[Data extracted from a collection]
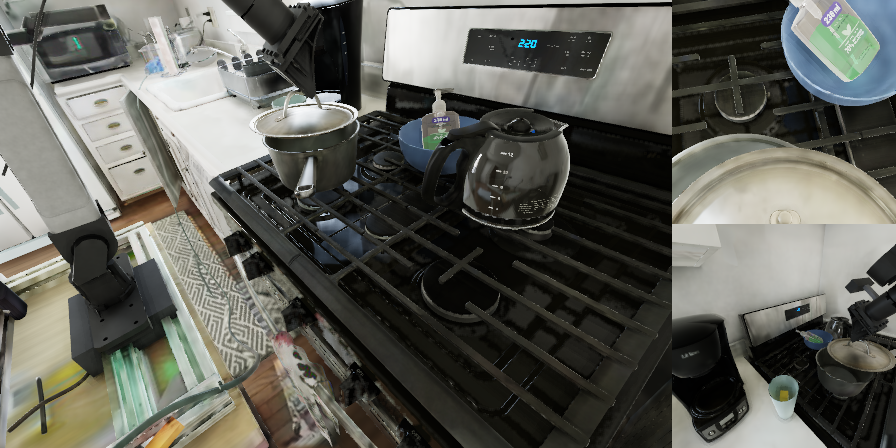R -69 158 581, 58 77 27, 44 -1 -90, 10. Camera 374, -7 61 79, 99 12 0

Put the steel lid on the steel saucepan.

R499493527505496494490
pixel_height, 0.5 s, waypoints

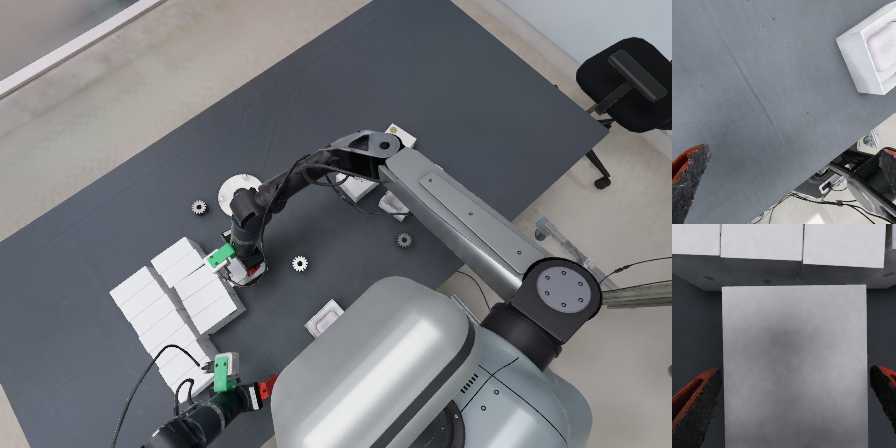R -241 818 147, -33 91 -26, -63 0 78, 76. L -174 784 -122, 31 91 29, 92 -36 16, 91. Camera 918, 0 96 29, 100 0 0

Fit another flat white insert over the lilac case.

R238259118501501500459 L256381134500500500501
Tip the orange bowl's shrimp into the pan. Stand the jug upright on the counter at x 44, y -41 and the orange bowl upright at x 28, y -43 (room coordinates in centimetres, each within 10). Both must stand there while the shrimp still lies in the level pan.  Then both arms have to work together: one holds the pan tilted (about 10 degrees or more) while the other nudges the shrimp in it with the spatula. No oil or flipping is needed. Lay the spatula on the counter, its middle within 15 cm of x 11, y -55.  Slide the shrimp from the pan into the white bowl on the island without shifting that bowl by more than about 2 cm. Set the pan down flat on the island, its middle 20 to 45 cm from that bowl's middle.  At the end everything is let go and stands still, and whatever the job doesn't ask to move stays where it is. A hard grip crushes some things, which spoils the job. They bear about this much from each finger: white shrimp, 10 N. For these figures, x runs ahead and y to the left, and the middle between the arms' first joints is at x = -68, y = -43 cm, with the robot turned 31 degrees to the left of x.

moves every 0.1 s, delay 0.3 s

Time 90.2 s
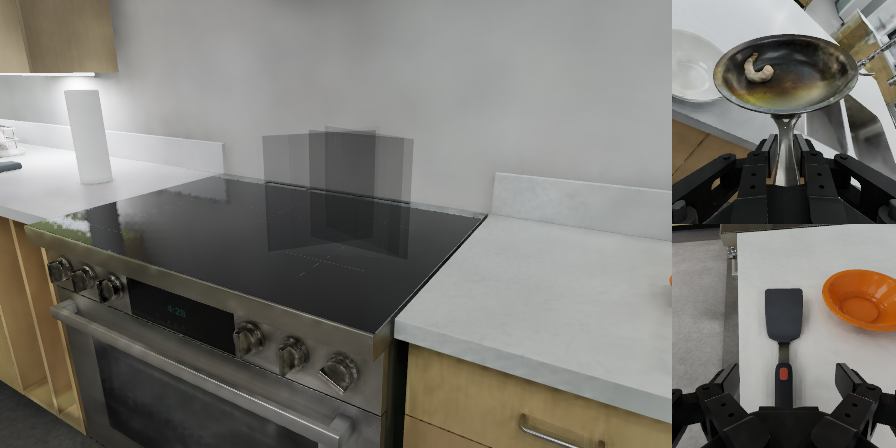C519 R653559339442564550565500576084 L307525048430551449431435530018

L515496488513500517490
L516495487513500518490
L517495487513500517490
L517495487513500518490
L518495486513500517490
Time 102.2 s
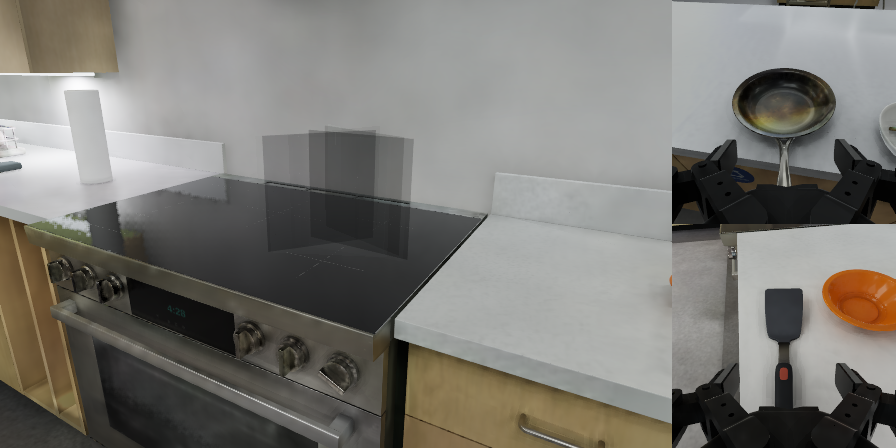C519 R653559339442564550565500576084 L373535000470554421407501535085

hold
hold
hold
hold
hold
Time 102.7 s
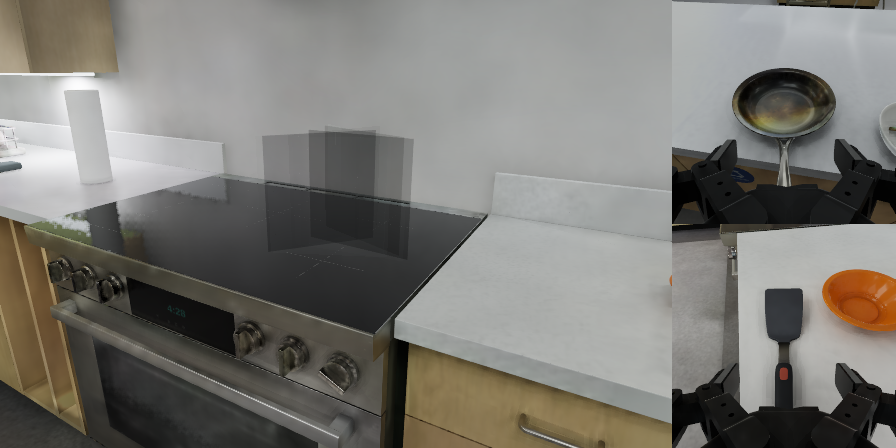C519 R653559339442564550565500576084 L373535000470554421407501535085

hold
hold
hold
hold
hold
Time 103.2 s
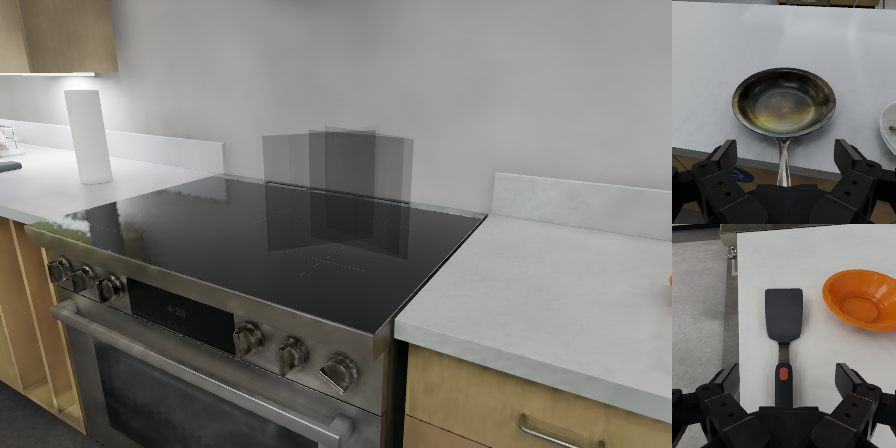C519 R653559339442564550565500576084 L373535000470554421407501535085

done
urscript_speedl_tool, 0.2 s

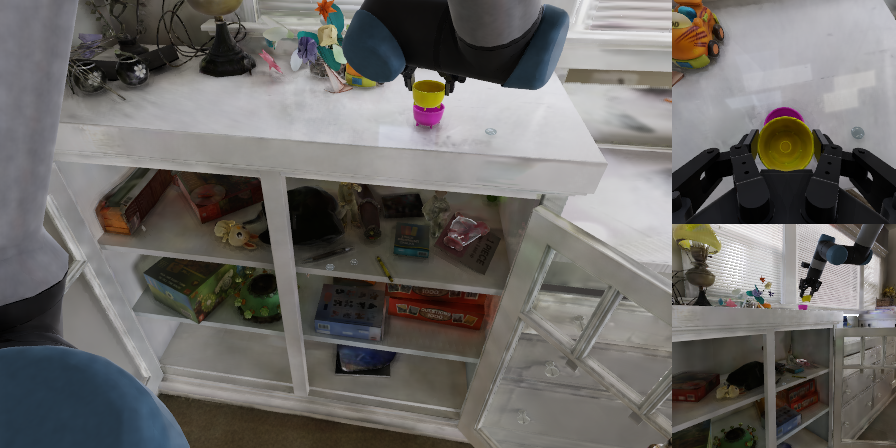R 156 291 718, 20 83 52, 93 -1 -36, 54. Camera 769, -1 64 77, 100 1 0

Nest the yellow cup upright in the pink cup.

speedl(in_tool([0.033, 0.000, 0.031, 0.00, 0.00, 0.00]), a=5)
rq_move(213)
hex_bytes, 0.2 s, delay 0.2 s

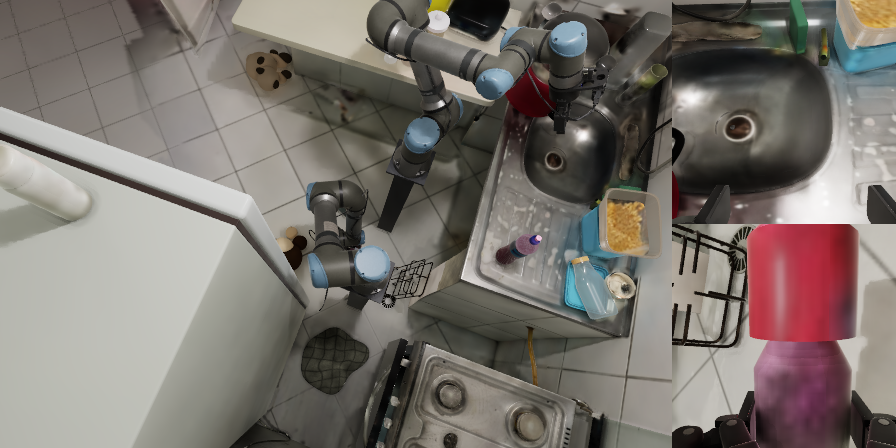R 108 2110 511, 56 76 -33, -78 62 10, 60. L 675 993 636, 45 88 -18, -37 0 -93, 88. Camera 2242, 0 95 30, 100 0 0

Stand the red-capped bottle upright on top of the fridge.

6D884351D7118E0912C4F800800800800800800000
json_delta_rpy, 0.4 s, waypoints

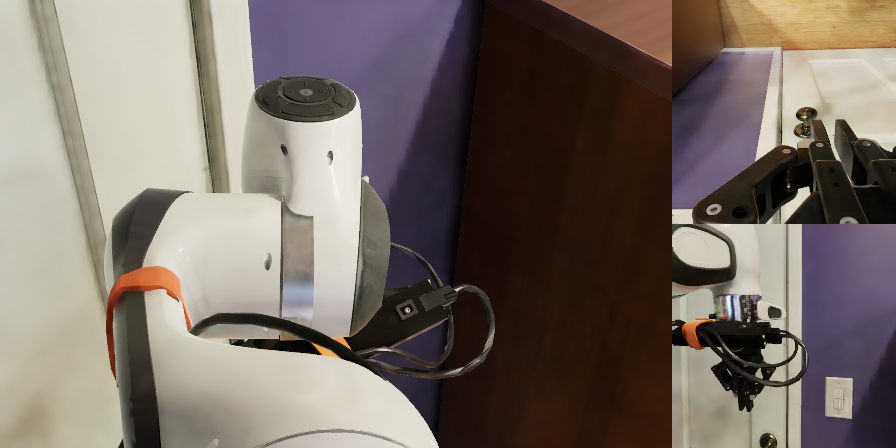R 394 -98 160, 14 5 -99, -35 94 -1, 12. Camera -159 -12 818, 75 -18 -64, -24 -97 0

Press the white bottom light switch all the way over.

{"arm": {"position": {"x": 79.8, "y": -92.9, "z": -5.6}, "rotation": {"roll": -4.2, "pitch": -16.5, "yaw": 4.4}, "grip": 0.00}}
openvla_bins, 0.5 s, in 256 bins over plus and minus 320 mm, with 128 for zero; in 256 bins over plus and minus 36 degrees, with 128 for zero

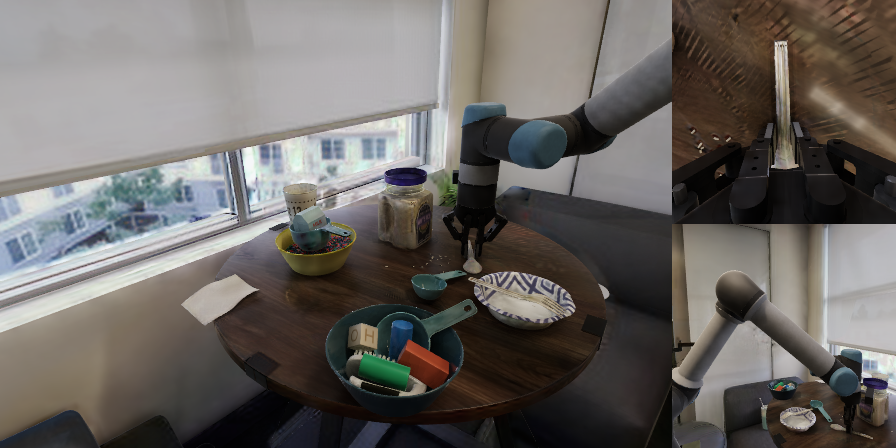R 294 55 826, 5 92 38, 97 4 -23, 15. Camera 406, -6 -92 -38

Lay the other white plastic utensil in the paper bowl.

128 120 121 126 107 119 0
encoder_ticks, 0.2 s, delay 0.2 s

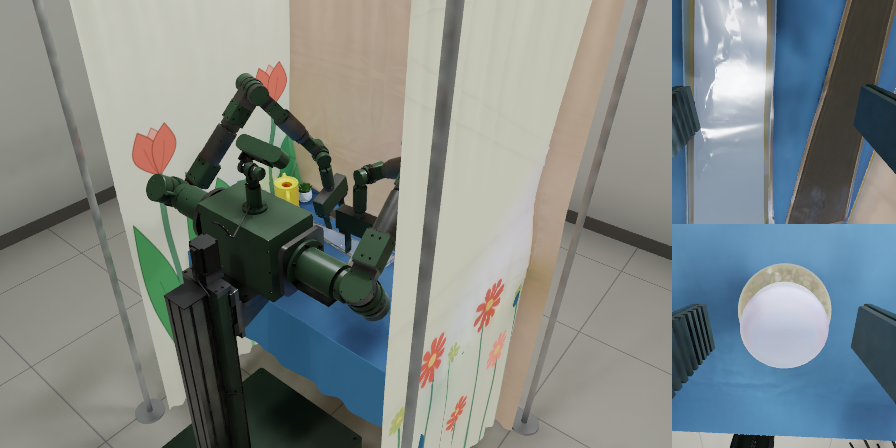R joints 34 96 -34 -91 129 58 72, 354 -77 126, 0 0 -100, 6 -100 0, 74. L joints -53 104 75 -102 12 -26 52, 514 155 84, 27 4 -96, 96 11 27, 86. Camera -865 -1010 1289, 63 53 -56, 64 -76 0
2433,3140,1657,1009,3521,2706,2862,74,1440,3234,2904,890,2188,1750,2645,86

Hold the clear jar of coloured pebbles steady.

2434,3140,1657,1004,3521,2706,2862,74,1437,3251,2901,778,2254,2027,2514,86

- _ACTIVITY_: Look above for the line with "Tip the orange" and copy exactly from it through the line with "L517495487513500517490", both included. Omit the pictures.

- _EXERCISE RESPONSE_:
Tip the orange bowl's shrimp into the pan. Stand the jug upright on the counter at x 44, y -41 and the orange bowl upright at x 28, y -43 (room coordinates in centimetres, each within 10). Both must stand there while the shrimp still lies in the level pan.  Then both arms have to work together: one holds the pan tilted (about 10 degrees or more) while the other nudges the shrimp in it with the spatula. No oil or flipping is needed. Lay the spatula on the counter, its middle within 15 cm of x 11, y -55.  Slide the shrimp from the pan into the white bowl on the island without shifting that bowl by more than about 2 cm. Set the pan down flat on the island, its middle 20 to 45 cm from that bowl's middle.  At the end everything is let go and stands still, and whatever the job doesn't ask to move stays where it is. A hard grip crushes some things, which spoils the job. They bear about this much from each finger: white shrimp, 10 N. For these figures, x runs ahead and y to the left, and the middle between the arms' first joints is at x = -68, y = -43 cm, with the robot turned 31 degrees to the left of x.

moves every 0.1 s, delay 0.3 s

Time 90.2 s
C519 R653559339442564550565500576084 L307525048430551449431435530018

L515496488513500517490
L516495487513500518490
L517495487513500517490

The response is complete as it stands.